Rising interest rates: The United States has seen a record high in interest rates in recent months, and with inflation around, interest rates don’t appear to be falling any time soon. Higher interest rates increase the borrowing rate, which puts pressure on profit margins. Speculation about a possible recession adds to the turmoil. A recession would lead to job losses, which is reflected in Fed data; unemployment is currently at its highest level in a decade. This will result in payment defaults. This could have negative effects on the company’s liquidity. In the short term, we could see the effects of inflation on the company’s results, but in the long term, the company is well positioned in the industry to manage these risks.
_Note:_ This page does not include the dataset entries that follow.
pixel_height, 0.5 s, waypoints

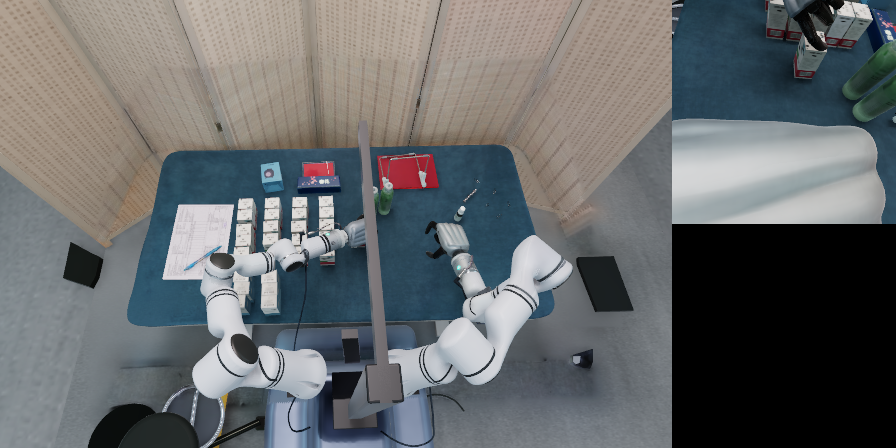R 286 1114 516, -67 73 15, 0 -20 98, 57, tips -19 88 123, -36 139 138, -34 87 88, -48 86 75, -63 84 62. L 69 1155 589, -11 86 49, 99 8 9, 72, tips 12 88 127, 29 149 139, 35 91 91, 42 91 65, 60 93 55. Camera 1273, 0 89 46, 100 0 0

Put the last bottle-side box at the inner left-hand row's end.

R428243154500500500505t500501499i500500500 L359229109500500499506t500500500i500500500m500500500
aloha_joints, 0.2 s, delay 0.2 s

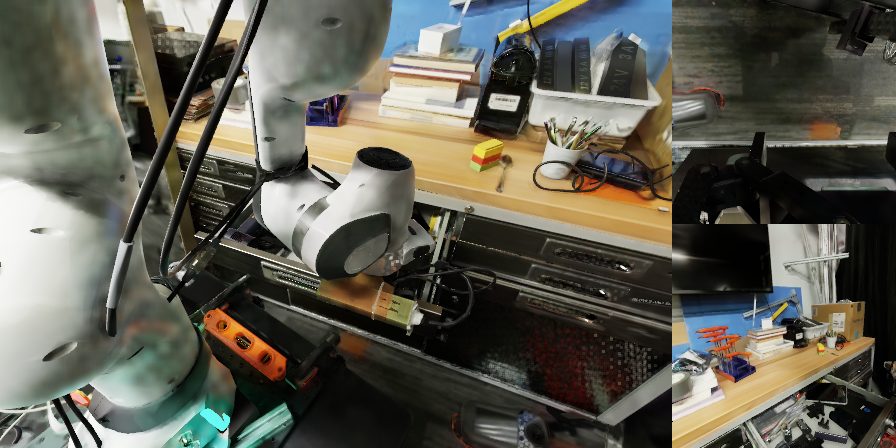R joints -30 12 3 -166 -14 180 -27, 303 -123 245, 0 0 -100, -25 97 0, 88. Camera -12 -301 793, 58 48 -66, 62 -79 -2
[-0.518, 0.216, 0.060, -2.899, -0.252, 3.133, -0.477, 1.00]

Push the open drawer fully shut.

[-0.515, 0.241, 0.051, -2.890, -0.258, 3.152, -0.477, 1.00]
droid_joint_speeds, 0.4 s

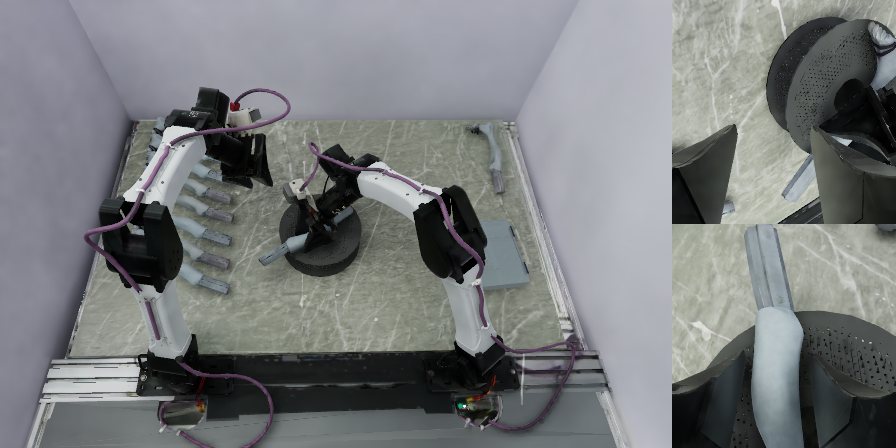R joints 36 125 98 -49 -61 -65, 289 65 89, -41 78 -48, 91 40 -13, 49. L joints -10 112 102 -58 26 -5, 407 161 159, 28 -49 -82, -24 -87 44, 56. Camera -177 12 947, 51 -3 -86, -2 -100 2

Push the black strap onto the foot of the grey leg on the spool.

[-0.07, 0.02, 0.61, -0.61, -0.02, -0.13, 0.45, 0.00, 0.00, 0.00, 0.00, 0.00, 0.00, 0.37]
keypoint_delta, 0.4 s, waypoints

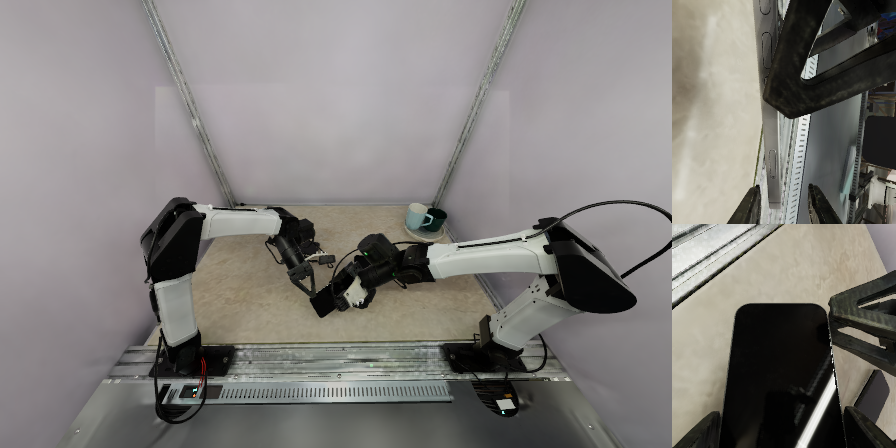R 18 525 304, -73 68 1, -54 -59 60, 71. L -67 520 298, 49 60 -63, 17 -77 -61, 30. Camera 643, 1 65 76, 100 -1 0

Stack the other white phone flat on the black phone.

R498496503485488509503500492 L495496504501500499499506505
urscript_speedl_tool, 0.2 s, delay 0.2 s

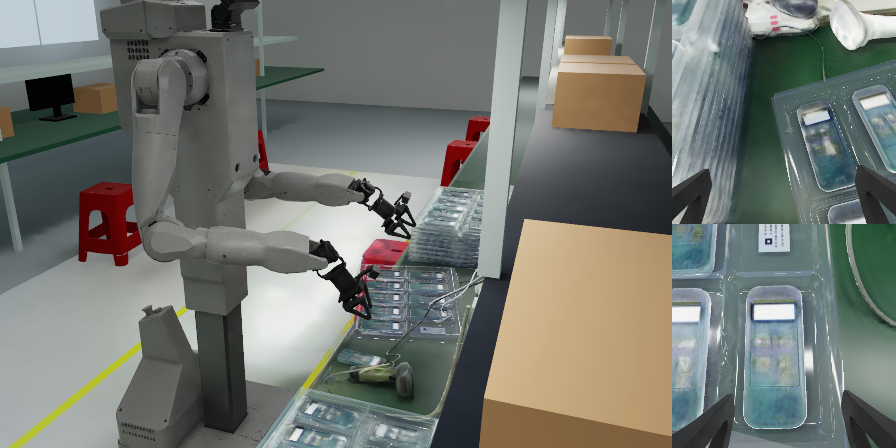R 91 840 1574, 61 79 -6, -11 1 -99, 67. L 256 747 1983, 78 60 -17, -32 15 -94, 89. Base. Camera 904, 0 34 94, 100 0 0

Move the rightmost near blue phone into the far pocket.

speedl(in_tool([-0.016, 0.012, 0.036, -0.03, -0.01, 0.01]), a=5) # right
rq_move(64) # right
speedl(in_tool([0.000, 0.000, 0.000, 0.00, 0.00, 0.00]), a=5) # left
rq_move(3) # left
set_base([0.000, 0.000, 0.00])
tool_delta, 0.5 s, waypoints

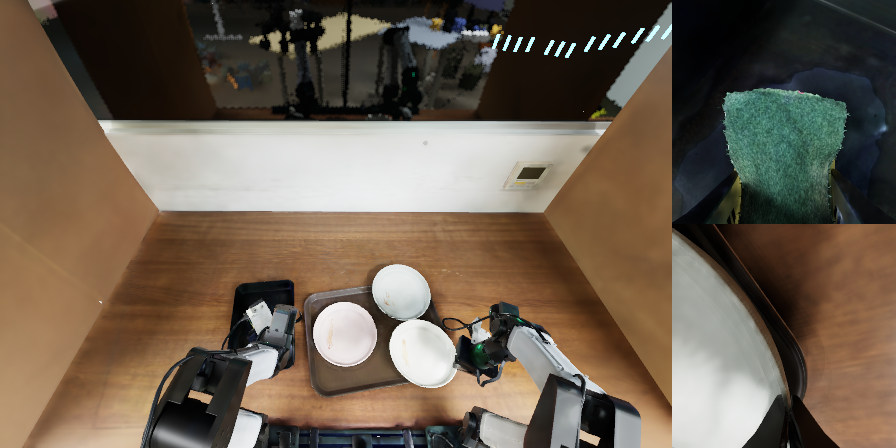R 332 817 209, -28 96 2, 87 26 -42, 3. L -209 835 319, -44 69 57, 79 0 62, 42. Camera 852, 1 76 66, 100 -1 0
Ready Capital has successfully mitigated these risks so far by employing effective hedging strategies, and I believe it will continue to do so even in the future.
The company has a market capitalization of $1.43 billion and is currently trading at a price of $12.31. The company has seen a year-to-date decline of 23.49%. The main reason for this drop is the general market sentiment, which is currently not favorable at the macro level. Ready Capital is trading at a P/E multiple of 6.57x. I think the company is correctly valued at the current price level.
I think Ready Capital is a great bet for investors looking for stable dividend income. The company is known for price stability while consistently delivering a dividend yield of over 10% over the years. At the current dividend yield of 13.65%, with scope for increased dividend payout in the future, I think Ready Capital is a great investment opportunity.
My final thoughts on Ready Capital are that it is an excellent stock for investors looking for a high dividend yield with a favorable risk-reward profile. A dividend yield of 13.65% with fair stock valuation makes me recommend this stock to long-term investors. After reviewing the risks and analyzing the company’s financial data, I believe that Ready Capital is an excellent investment opportunity and I rate the stock as Buy.